Stimulus Application

• Stimuli can be provided to explant brain preparations in several ways. These include pharmacological approaches, with drugs applied either in the bath or locally via picoinjection or iontophoresis (Tomchik and Davis 2009). High-K⁺ saline can be bath-applied to depolarize neurons.

• 31. To apply high-K⁺ saline or drugs in the bath, move the inlet tube from the reservoir containing artificial hemolymph and place it into a 1.5-mL microcentrifuge tube containing the drug of interest dissolved in artificial hemolymph at the desired concentration (or the high-K⁺ saline).

  • The peristaltic pump can be stopped during the transfer or left on if the transfer can be done quickly.
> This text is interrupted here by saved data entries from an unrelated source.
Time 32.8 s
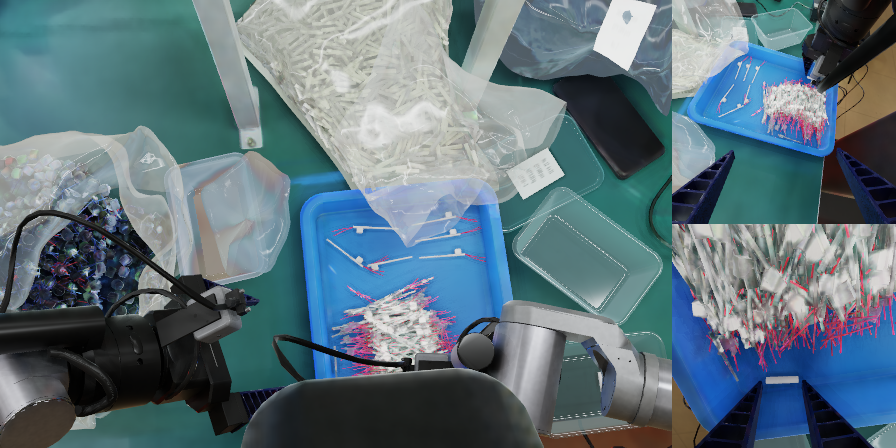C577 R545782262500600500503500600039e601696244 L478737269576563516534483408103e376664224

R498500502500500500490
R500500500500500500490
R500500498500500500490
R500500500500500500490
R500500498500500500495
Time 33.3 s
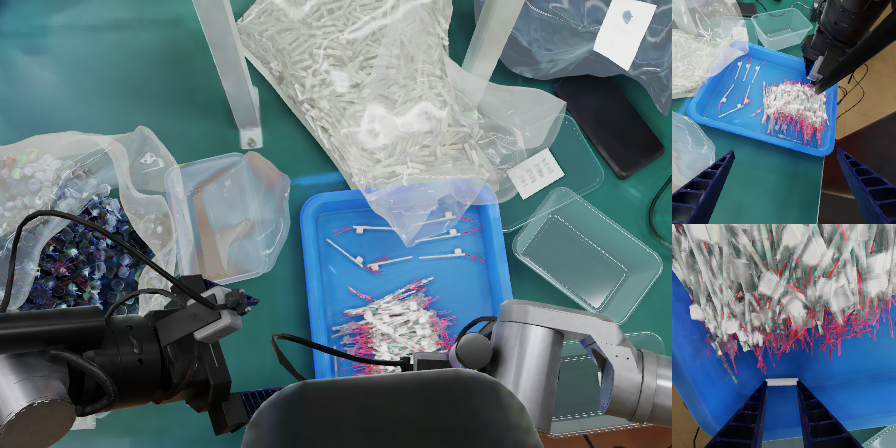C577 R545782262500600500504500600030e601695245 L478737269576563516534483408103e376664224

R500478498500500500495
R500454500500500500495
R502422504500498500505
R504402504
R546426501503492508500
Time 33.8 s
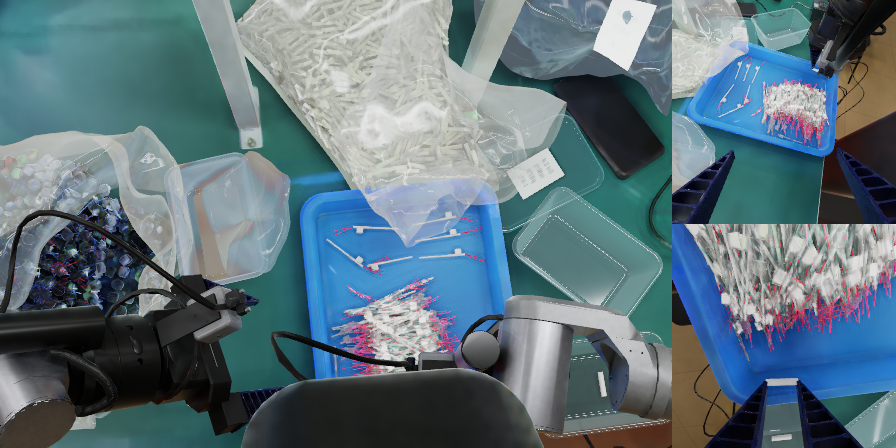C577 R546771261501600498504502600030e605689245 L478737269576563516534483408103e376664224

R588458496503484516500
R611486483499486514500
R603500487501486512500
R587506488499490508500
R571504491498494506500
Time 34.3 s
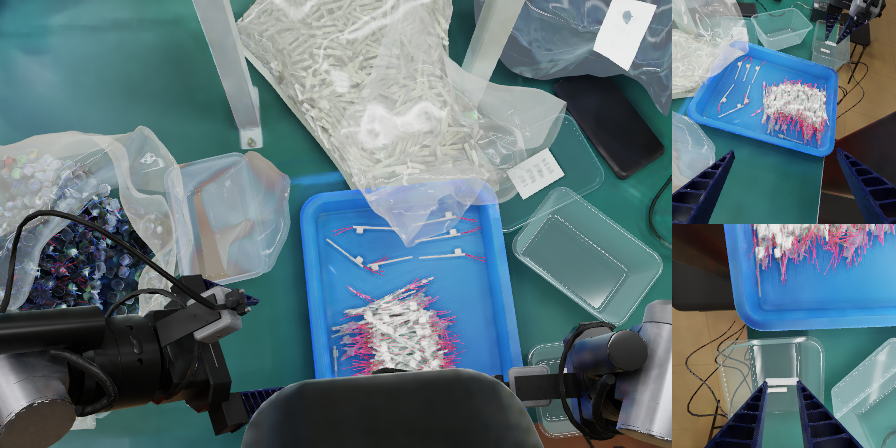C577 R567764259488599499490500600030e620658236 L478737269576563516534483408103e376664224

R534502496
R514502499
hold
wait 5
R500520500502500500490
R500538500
The latter has the advantage of introducing a small air bubble in the tube that allows the experimenter to know precisely when the drug reaches the imaging chamber.

• 32. Deliver the drug at the desired concentration for the desired time, and then transfer the saline inlet tube back to the saline reservoir (cleaning/wiping quickly with a Kimwipe if necessary).
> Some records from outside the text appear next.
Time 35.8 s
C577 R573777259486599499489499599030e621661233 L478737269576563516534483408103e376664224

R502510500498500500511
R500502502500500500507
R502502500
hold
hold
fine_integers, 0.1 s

  • A common procedure is to deliver 1 mL of drug/saline for 30 sec (flow rate of 2 mL/min).

• 33. If desired, measure the fluid dynamics of the chamber in test trials by running the stimulus procedure with an empty chamber and replacing the drug with fluorescein at a low concentration (followed by a long pulse for 10 min). Image the empty chamber using microscope settings equivalent to those for GFP/GCaMP imaging (488-nm excitation).

  • This allows the experimenter to determine the kinetics of drug application (and estimate the final/maximum drug concentration at the brain, relative to what was put in the inlet) in their system.

Data Analysis

• 34. As with analysis of in vivo imaging data (see Protocol: Imaging Olfactory Learning-Induced Plasticity in Vivo in the Drosophila Brain [Boto and Tomchik 2024]), draw an ROI around each neuron or neuropil for analysis, and export the average fluorescence intensity across this ROI over time.

  • This can usually be done in the native image-acquisition software for the microscope. Alternatively, export the raw images as time series (or an image stack) and analyze them with image-processing programs such as ImageJ.

• 35. Calculate the baseline fluorescence before stimulus application (F₀) and average the fluorescence across a 3 sec time window immediately preceding the stimulus (the F₀ window).

• 36. Normalize the change in fluorescence at each time point to this baseline using the following equation: (F_i – F₀)/F₀, producing ΔF/F. Depending on the temporal resolution of the data acquisition, use longer F₀ and response windows to accommodate the slower responses (e.g., that accompany bath application of pharmacological stimuli) (Tomchik and Davis 2009).

• 37. Calculate the response either as the maximum value in a response window, defined as an 8-sec window around the odor delivery, or as the area under the curve.

  • The choice of parameter to quantify depends on the experimental question—is the maximal response or total response over time of greater interest? The F₀ window and response window can be adjusted for different stimuli/paradigms if necessary.

• 38. Compensate for photobleaching, if present, by fitting a polynomial function to the time series trace (omitting the response window from the least-squares calculation to prevent the stimulus-evoked Ca²⁺ transient from affecting the fit) and subtracting it from the Ca²⁺ trace.